CJグループがヘルス&ビューティー(H&B)ストアのオリーブヤングの米国進出を起点に、現地事業の拡大に再び速度を上げる。来月、米国カリフォルニアに1号店を開くことを皮切りに、食品、エンターテインメントなど主要系列会社の力を結集し、北米市場での地位を固める戦略である。
29日、関連業界によると、オリーブヤングは来月末に米国カリフォルニア州パサデナに1号店を開く予定だ。オリーブヤングは昨年初めに米国法人「CJ OLIVE YOUNG USA」を設立し、北米進出を公式化した。3月に米国ブルーミントンに初の物流センターを構築し、本格的な出店準備を終えた状態だ。
オリーブヤングはパサデナの1号店を起点に、ロサンゼルス(LA)など中核商圏に年内4店舗を追加で展開する計画だ。LAのウェストフィールド・センチュリーシティ、トーランスのデルアモ・ファッションセンターなど、人流が多い地域を中心に出店を広げる構想である。
CJグループ内部では、オリーブヤングの米国進出を前に系列会社間のシナジー創出策の議論が活発になっている。数年間の業績成長でオリーブヤングがグループ内の中核系列会社に浮上したうえ、2020年のニューヨーク法人清算と中国事業撤退以降の再挑戦という点で関心が集まる雰囲気だ。
CJはオリーブヤングのビューティー事業を中心に、食品、コンテンツを組み合わせた、いわゆるKライフスタイル・バリューチェーンを構築する目標だ。すでに食品、ベーカリー、エンターテインメントなど主要事業を米国で展開してきた経緯があるだけに、これを有機的に結び付けてシナジーの最大化を図る見通しである。
CJ第一製糖は「ビビゴ」を中心に北米の食品事業を拡大している。
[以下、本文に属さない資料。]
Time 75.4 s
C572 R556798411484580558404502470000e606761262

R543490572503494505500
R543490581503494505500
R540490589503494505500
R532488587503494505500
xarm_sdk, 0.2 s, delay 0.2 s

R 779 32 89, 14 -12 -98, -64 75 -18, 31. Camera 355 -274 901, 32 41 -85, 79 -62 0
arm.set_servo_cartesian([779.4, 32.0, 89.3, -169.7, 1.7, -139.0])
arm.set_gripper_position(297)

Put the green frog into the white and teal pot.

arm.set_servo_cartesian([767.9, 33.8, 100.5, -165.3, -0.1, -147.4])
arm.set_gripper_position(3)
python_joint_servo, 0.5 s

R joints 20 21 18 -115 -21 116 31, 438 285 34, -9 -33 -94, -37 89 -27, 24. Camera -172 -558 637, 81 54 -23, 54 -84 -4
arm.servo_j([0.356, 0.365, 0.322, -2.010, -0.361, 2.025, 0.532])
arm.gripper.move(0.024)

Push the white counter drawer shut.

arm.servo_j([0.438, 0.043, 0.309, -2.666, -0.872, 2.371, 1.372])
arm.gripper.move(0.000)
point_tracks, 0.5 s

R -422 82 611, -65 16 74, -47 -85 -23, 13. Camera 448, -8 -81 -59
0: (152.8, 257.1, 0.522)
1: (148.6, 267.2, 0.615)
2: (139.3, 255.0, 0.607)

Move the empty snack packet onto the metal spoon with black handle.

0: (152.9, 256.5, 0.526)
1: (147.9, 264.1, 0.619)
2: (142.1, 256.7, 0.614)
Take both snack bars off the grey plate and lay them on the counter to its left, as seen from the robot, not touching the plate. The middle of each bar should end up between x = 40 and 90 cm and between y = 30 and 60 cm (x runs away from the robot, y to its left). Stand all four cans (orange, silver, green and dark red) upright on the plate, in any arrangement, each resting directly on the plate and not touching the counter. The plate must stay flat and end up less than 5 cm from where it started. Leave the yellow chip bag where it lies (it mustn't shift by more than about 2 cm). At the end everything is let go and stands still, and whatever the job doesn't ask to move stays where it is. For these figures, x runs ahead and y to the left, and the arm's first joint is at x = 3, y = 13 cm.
ビビゴの餃子は米国の消費者(B2C)餃子市場でシェア40%以上を確保し、トップブランドとなった。2023年に初披露したビビゴ冷凍キンパは、年間平均130%を上回る売上成長率を記録している。
とりわけ2019年の冷凍食品会社シュワンズの買収は、米国内の食品流通網を迅速に拡大する契機になったとの評価だ。シュワンズ主導でCJ第一製糖はサウスダコタ州スーフォールズに2027年完工を目標とする工場を建設している。同工場は北米最大規模のアジアン食品製造施設で、米国中部の生産拠点として機能する見通しだ。
CJフードビルはベーカリーフランチャイズ「トゥレジュール」を先頭に米国市場で競争力を高めてきた。2004年に米国でトゥレジュール1号店を出した後、CJフードビル米国法人は2018年に海外法人として初めて黒字転換に成功した。会社は2030年までに現地店舗1000店の確保を目標に、製パン工場の建設などインフラ投資を増やしてきた。
エンターテインメント部門ではCJ ENMが世界的なKポップフェスティバル「ケイコン(KCON)」を現地で開催し、コンテンツ基盤の影響力を拡大している。2022年には米国の映画制作会社フィフス・シーズンを買収し、ドラマ、映画の制作能力も確保した。
今年は5月の日本「ケイコン・ジャパン2026」に続き、8月にはLAで「ケイコン・LA 2026」が開かれる予定だ。2012年に米国アーバインで初開催されたケイコンは、その後アジア、中東、欧州など世界14地域で開催された。現在までの累計来場者数は220万人を超える。
イ・ジェヒョンCJグループ会長はオリーブヤングの米国進出を前に現場経営を強化している。イ会長は先月、ソウル明洞にオープンした「オリーブヤング セントラル明洞タウン」を訪れ、店舗の購買導線や主要製品などを点検した。明洞のオリーブヤングは外国人売上比率が約95%に達する店舗で、外国人を狙ったグローバル戦略を事前点検する動きと受け止められた。
イ会長はマスクパックの陳列棚を見回り、「米国市場でも持続可能なKビューティーのエコシステムを構築しなければならない」と述べ、「オリーブヤングで年商1000億ウォン以上を記録するブランドがグローバル市場でも成長できるよう、橋頭堡の役割を果たすべきだ」と語った。